The Science Behind A Curry

The Science Behind A Curry

Ever wondered why curry stains so badly or why cutting onions makes you cry?

The Science: [So what? So everything] campaign, which aims to highlight the science behind our everyday lives, has brought together some fascinating questions and answers about the science behind curry, including the potential health benefits of some of the ingredients that make up one of the nation’s favourite dishes.

For more information about the science behind curry and other areas of our everyday lives, visit

Why does chopping onions make me cry?

When an onion is sliced an enzyme in the vegetable is released and causes a chemical to split, creating a substance that is an irritant to your eyes and nose. You immediately start to sniffle and weep, and your tears continue until they’ve successfully removed the irritation.

Garlic contains a similar chemical, called alliin, but does not have the other reactive chemicals, so it does not make you cry when you slice it. Many tricks have been suggested to stop you crying when chopping an onion, including using a fan to stop the chemicals from reaching your eyes.

Is the crunch of poppadoms addictive?

There has been a lot of scientific research into the way your brain interprets the sound produced when you bite into something crisp and crunchy.

That cracking, snapping and popping sound, especially when you experience it at the start of a meal, could be telling you 'what I’m about to eat is fresh'.

Crunchiness also adds a completely different textural and auditory dimension to food which grabs your attention. This helps make poppadoms and bombay mix so more-ish.

Why does curry stain so badly?

Curry causes problematic stains due to the bright yellow molecule called curcumin which is found in turmeric. Turmeric can be used as a dye for clothes as its molecules bind very strongly to cotton and other fibres.

As well as causing clothes to stain, turmeric as an ingredient has also been found to have some health benefits.

Scientists recently found that curcumin - the chemical which gives this spice its yellow colour, is a great antioxidant source, and are exploring its potential to help liver and kidney function, and its possible connections with treatment of Alzheimer’s Disease. The research has a long way to go, but has shown some positive results in the lab.

Why is a chilli hot?

When you eat a chilli (or its powdered form cayenne pepper) the areas of your tongue that normally sense heat and pain are stimulated, telling the brain that the area affected is burning.

The substance responsible for this reaction is called capsaicin, which raises the heart rate, increases perspiration and the release of endorphins.

Contrary to popular belief, most of the heat in a chilli is found in the white pith, where the largest amount of capsaicin is found, rather than in the seeds.

The burning sensation caused by chillies leads to the release of endorphins, the body’s natural painkillers. These can give us a feeling of happiness, which is perhaps why eating a hot curry makes us feel good.

The heat of chillies is measured using a Scoville rating. The jalepeño pepper has a Scoville rating of up to 8,000, whereas the world’s hottest chilli pepper has a Scoville rating of over 1,000,000. Ouch!
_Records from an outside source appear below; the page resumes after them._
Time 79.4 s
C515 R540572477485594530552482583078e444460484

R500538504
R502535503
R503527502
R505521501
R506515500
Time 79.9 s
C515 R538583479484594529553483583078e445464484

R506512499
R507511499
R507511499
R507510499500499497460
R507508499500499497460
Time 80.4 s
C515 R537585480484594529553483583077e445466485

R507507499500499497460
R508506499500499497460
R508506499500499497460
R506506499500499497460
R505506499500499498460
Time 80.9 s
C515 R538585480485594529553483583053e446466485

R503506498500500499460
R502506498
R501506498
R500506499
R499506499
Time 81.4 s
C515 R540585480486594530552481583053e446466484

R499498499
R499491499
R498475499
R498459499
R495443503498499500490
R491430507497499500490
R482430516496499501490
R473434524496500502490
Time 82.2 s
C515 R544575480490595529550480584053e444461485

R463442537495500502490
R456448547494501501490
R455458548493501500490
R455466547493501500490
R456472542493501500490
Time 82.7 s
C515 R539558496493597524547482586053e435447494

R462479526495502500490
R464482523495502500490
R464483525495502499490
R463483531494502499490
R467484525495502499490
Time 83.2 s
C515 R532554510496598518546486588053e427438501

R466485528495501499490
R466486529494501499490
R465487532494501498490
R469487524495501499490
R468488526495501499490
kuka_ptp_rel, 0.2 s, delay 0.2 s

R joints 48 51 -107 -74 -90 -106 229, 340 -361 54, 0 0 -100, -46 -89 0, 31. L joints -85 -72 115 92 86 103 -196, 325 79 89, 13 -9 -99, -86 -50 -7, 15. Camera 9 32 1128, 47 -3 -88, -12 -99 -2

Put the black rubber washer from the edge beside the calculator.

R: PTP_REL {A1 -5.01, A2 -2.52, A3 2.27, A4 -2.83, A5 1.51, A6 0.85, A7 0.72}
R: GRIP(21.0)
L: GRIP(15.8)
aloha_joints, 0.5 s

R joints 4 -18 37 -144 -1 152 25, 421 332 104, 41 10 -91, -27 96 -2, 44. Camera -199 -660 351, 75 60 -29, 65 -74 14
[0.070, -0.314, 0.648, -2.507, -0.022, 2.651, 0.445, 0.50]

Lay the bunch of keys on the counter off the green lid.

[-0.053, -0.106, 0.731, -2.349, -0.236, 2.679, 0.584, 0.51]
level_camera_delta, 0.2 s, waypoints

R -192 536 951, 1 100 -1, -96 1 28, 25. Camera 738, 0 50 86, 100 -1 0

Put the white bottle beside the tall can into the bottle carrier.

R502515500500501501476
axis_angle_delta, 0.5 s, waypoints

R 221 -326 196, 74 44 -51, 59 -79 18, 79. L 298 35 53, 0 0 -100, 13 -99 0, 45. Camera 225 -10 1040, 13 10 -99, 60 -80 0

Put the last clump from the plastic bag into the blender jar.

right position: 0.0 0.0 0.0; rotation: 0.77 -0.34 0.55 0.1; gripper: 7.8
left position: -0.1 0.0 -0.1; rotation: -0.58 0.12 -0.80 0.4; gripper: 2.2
Beyond its kick, capsaicin has potential for wide ranging pharmaceutical uses:

- It has been known to work for pain management in cases of muscle pain, headaches and cramping

- Some scientists have connected capsaicin with relief for nasal and lung congestions, helping to clear away mucus

- It has also been found to have notable cardiovascular effects such as reducing blood pressure, by dilating the blood vessels and increasing blood circulation. However it would take large amounts of cayenne pepper to see notable effects

Can the Indian side dish raita stop my mouth burning?

It’s possible that the yoghurt in raita might dissolve the chemical capsaicin (which gives chilli its heat) and reduce the heat experienced in your mouth’s pain sensors.

But raita might also help to reduce heat because it includes cucumber, the crunch of which provides the brain with enough distraction from the pain of the capsaicin to ease the feeling of discomfort.

Do other curry ingredients have health benefits?

As well as turmeric and chilli, popular curry ingredients, ginger and garlic, are also thought to have some health-kicks.


Ginger has many health benefits including relief for upset stomachs, anti-inflammatory and antioxidant effects.

Ginger is well known for soothing stomach and digestion problems. Ginger helps to neutralise stomach acids, and encourages the secretion of digestive juices.

Interestingly, research has shown that it can reduce nausea and vomiting in pregnancy, so it is not just at the end of the pregnancy that curry should be consumed!


Renowned for keeping our hearts healthy, garlic has been used medicinally for years. Garlic contains a chemical called alliin, which when broken down by our bodies, not only creates the pungent ‘garlic breath’, but also reacts with red blood cells and produces hydrogen sulphide which dialates the blood vessels.

In addition, garlic is an excellent source of selenium, which can help proper functioning of the immune system.